Juliane Harms documented The Last Drop in 1908. At that time, the moralizing figure of the skeleton had been painted out and a lamp stood in its place. The skeleton of The Last Drop was only known because of a studio copy. In the 1990s, the canvas was put under the examination of raking light and X-ray photography. The painting has since been restored, removing the painted lamp and revealing the skeleton. The now unconcealed skeleton demonstrates that later generations were not beholden to the image of death in the middle of the painting. This moral representation was despised enough for someone to commit the act of overpainting the skeleton.

== Interpretation ==
In reference to the skeleton and the party scene in The Last Drop, one underlying meaning for this art piece focuses on the loss of self-respect and dissipated state of drunkenness. Both men appear to be unconcerned about the actions they are committing as the skeleton is in their presence. The skeleton's facial expression and stance show that it is enjoying itself just as much as the drunken men. Skeletons were familiar figures in seventeenth-century art, representing the unavoidable nature of death.
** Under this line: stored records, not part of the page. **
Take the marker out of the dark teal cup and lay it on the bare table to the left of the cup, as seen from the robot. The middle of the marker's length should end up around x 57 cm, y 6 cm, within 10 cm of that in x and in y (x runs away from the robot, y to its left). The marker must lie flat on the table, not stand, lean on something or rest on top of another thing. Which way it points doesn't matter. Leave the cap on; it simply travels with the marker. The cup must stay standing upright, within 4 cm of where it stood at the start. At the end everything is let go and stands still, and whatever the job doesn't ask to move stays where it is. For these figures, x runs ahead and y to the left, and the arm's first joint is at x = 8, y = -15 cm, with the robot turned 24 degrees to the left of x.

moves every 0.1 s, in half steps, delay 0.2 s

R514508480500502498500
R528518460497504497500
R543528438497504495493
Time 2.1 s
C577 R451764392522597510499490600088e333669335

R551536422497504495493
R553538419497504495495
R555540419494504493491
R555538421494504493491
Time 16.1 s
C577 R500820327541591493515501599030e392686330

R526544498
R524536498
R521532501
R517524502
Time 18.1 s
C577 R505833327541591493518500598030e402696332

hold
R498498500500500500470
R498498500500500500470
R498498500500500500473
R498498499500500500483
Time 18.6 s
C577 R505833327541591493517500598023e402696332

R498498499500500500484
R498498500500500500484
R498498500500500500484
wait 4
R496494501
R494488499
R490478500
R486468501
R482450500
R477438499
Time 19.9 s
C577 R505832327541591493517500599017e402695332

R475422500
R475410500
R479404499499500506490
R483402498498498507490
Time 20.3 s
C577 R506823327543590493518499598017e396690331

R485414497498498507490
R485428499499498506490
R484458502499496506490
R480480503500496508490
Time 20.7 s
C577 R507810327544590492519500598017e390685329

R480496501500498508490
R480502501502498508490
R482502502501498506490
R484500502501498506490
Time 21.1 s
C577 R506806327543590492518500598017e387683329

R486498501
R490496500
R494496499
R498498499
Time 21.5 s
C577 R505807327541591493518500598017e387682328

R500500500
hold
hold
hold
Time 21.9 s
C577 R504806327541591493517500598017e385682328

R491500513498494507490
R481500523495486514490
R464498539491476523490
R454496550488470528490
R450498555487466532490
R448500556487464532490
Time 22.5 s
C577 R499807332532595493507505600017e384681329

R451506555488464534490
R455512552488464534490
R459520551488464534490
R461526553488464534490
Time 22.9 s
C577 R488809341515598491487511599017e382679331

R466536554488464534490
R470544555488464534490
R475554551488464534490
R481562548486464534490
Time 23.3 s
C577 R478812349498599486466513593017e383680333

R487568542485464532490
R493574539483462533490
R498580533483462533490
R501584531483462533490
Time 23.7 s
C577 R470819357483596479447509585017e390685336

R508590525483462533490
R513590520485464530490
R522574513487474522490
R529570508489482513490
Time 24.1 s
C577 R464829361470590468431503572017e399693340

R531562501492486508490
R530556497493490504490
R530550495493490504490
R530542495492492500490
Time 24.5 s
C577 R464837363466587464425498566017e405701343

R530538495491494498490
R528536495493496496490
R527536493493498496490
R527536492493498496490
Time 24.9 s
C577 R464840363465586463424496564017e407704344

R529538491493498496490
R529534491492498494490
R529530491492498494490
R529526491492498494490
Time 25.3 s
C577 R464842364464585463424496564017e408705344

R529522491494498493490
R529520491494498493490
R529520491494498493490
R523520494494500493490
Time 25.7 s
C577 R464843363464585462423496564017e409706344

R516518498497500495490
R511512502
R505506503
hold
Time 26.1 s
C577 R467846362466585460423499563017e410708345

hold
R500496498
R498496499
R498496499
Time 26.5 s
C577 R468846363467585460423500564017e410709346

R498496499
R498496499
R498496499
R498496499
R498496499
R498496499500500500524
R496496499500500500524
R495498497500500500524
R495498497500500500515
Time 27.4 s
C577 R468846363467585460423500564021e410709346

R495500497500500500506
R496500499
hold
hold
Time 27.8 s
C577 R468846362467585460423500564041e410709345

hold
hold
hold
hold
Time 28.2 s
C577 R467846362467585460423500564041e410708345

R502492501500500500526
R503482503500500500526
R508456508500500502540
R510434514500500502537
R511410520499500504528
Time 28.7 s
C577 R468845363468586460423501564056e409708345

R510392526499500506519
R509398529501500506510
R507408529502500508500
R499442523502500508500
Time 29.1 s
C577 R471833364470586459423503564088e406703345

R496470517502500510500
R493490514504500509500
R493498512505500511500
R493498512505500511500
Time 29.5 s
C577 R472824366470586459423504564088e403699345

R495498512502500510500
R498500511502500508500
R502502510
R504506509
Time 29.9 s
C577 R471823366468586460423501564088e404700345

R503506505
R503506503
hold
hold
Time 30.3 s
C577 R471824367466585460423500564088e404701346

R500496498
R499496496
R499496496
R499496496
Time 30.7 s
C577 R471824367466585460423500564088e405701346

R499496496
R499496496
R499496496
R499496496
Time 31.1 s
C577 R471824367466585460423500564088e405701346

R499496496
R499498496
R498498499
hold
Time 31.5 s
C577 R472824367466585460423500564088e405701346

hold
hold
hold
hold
The figures of the two men appear to be similar to the figures in the scene of the Merry Trio, also painted by Judith Leyster in 1629. The Merry Trio and The Last Drop accompany each other representing night and day. Merry Trio illustrates the first stage of drinking, typically in the evening as the sun is setting. The Last Drop is the later stage of the party after drinking has continued; it is now dark and then men are blinded by the effects of drink. The night scene is represented by the use of the candle between the men and the skeleton. At this point in the night, both men are very drunk and unaware of the skeleton among them.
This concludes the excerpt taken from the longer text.